Some people believe the interest in Linux standards is very recent, precipitated by the upswing in commercial interest. However, before Linux was even named, conformance to an open standard was an important goal. Here is one of the first postings by Linus Torvalds about a project that would soon be named Linux:
From: torvalds@klaava.Helsinki.FI (Linus Benedict Torvalds) Newsgroups: comp.os.minix Subject: Gcc-1.40 and a POSIX-question Date: 3 Jul 91 10:00:50 GMT Due to a project I'm working on (in minix), I'm interested in the POSIX standard definition. Could somebody please point me to a (preferably) machine-readable format of the latest POSIX rules? FTP sites would be nice.
A month later, Linus posted:
As to POSIX, I'd be delighted to have it, but POSIX wants money for their papers, so that's not currently an option.Despite the high cost of a copy of the POSIX standard in 1991, it became one of the primary standards for Linux. POSIX, the Portable Operating System Interface, is a standard application programming interface (API) used by Linux and many other operating systems (typically UNIX and UNIX-like systems). There are several major benefits to using the interface defined by POSIX. It makes it easier to write source code that can be compiled on different POSIX systems. It also gives Linux application developers and Linux kernel developers a well-defined API to share. That means application developers don't need to track most kernel changes as long as the kernel continues to behave as POSIX says it should.
In addition, using POSIX as the API for Linux enabled Linus and other early Linux developers to use existing free programs written by the GNU Project, the BSD operating system and many other free programs which adhere to the POSIX specification.

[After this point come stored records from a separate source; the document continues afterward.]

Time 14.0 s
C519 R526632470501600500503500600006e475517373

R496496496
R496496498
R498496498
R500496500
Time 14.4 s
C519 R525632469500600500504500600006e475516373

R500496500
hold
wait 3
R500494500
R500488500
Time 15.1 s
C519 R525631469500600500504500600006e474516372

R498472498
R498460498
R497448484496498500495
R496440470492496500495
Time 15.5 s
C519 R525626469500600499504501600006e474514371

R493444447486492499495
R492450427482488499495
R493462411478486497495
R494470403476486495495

It is important to note that POSIX does not provide for precompiled binary applications to be run on any POSIX operating system. Since it provides source code compatibility, but not binary compatibility, POSIX is often thought of as a source standard. Early development of Linux was made under the Minix operating system. In fact, Linus originally wanted to make Linux binary-compatible with Minix. That idea was dropped when the differences between Linux and Minix became too great, but some traces of the Minix heritage of Linux still linger here and there.
When asked about the importance of POSIX in early Linux development, Linus Torvalds said, “Linux started out very aware of POSIX, but even more so of the unofficial de facto standards.” He elaborated that, at the time, these de facto standards were approximately SunOS (the precursor to Solaris) behavior, somewhere between BSD and System V. “Basically, I wanted to not have to spend too much time porting user mode programs (it wasn't something I was all that interested in), and POSIX helped in that,” Torvalds said.
POSIX.1 (the POSIX kernel interface) is still considered by Linus Torvalds and other kernel developers to be the “base standard” for the kernel. Some later additions to the POSIX specification have not been as useful as POSIX.1, and design issues often have to be resolved before Linux can make use of a standard. Linus describes one of the best examples of such a design decision:
Often there are standards that are too generic to be very useful as a guide for the kernel. The “pthreads” POSIX threads standard is one example: some people have tried to implement their kernel threading model according to it, and the standard simply is not very well suited to that.
Even in that case, I still wanted to support the standard; I just did not want to natively implement the standard as-is. So Linux clone was created: the infrastructure to do threading under Linux, on top of which you can implement pthreads and also other threading models.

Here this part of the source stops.